MENGAWALI tahun baru 2022, Tri Puspa memperkenalkan satu rekaman baru. Kali ini sekali lagi ia duet bersama sang suami, Bayu Thakur. Judul lagunya cukup unik, “Penggemar Kedis”. Benarkah lagu ini terkesan jaruh atau mengarah porno?
“Ya nggak bisa dimungkiri memang agak sedikt jaruh kalau dipikirkan, tapi kami sudah berupaya sedemikian rupa dalam video musiknya agar bukan unsur ini yang muncul,” kilah Tri Puspa saat dikonfirmasi mybalimusic.com.
Dari beberapa kalimat dalam lirik lagu pop Bali dengan nuansa dangdut ini, mungkin yang hanya mendengarkan lagunya akan muncul tafsir berbeda. Apalagi penyebutan kata kedis (burung) dan guwungan (sangkar) yang dirangkai sedemikian rupa dan dinyanyikan secara bergiliran, sehingga ada kesan jaruh atau porno. Namun dalam video klipnya memang ada visualisasi burung dalam sangkar.

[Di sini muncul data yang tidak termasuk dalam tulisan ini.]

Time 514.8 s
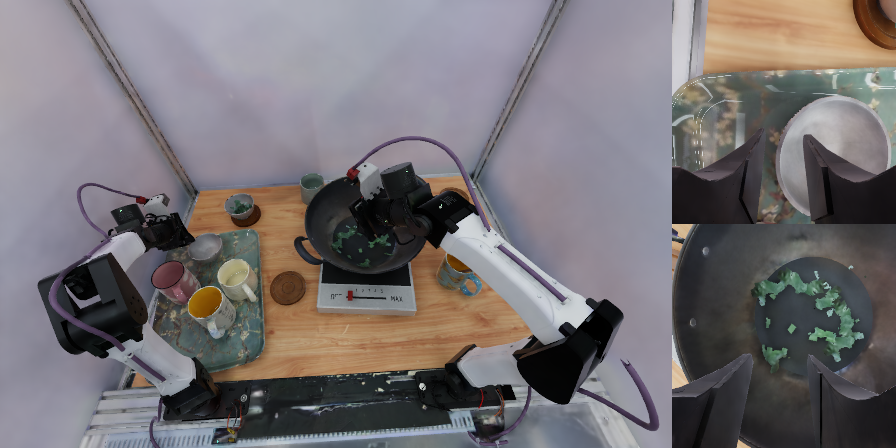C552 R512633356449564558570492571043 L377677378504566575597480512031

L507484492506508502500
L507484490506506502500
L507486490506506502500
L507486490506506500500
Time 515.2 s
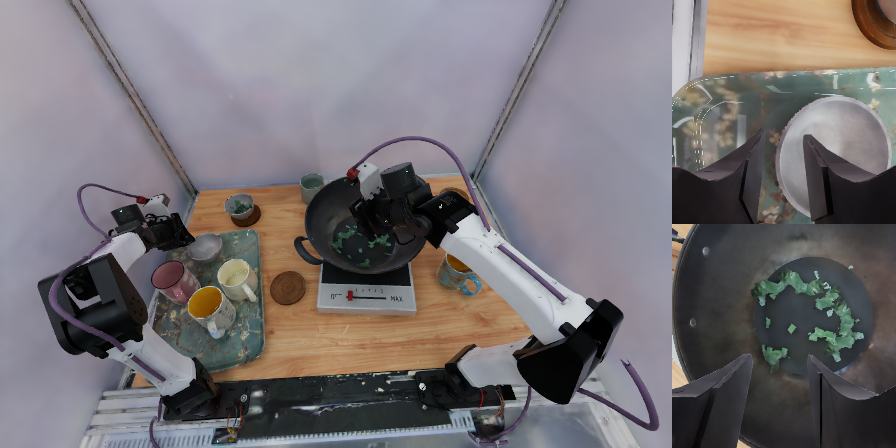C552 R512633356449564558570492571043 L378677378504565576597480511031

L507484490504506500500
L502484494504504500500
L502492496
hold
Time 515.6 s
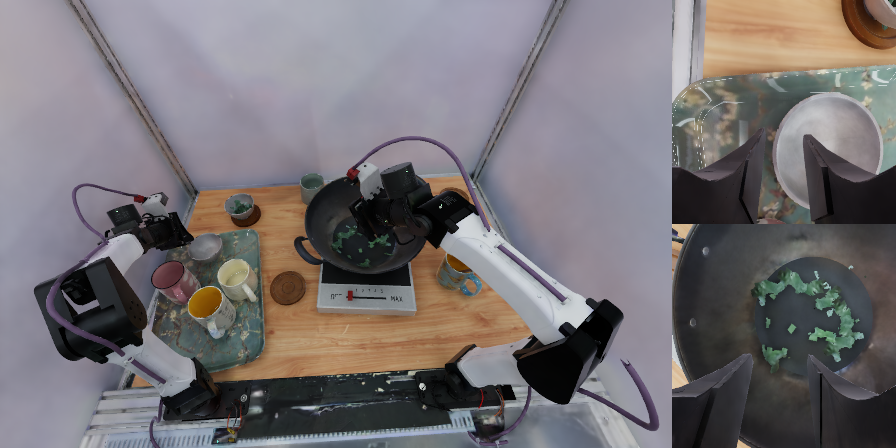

Ketika pertama kali Dek Artha sebagai pencipta menawarkan lagu “Penggemar Kedis”, Tri Puspa mengaku langsung tertarik dan membeli lagu ini.
“Lagunya kocak. Saya memang suka burung, tapi nggak suka kalau memeliharanya. Kalau melihat burung dan mendengar suaranya, saya sangat suka,” kilah Tri Puspa.
Penyanyi bernama lengkap Ni Komang Tri Puspa Yuli Widyandari ini mengawali kiprahnya di belantika musik pop Bali dengan masuk dapur rekaman pertama kali tahun 2001 di bawah bendera Intan Dewata Record. Cukup lama vakum dari ingar bingarnya dunia musik, Tri Puspa baru muncul lagi tahun 2006 dengan bergabung di album kompilasi produksi Rhido Record.
Puspa mulai muncul lagi di belantika musik pop Bali di tahun 2009, setelah menikah dengan Bayu Takur yang juga penyanyi pop Bali. Kiprah Tri Puspa makin terasa setelah bergabung dengan Harta Pro tahun 2011 dan turut mengisi beberapa album kompilasi. Di antara penyanyi lagu pop Bali wanita, sosok bernama lengkap Ni Komang Tri Puspa Yuli Widyandari ini bisa dibilang termasuk yang paling aktif. Sepanjang 2021 lalu misalnya, ia melepas enam lagu, “Tusing Jodoh Tiang”, disusul “Spanduk Hari Raya”, “Dilema Rumah Tangga”, “Magedi”, hingga yang terbaru “Lebian Gaya” dan “Butuh Dirawat”. (231)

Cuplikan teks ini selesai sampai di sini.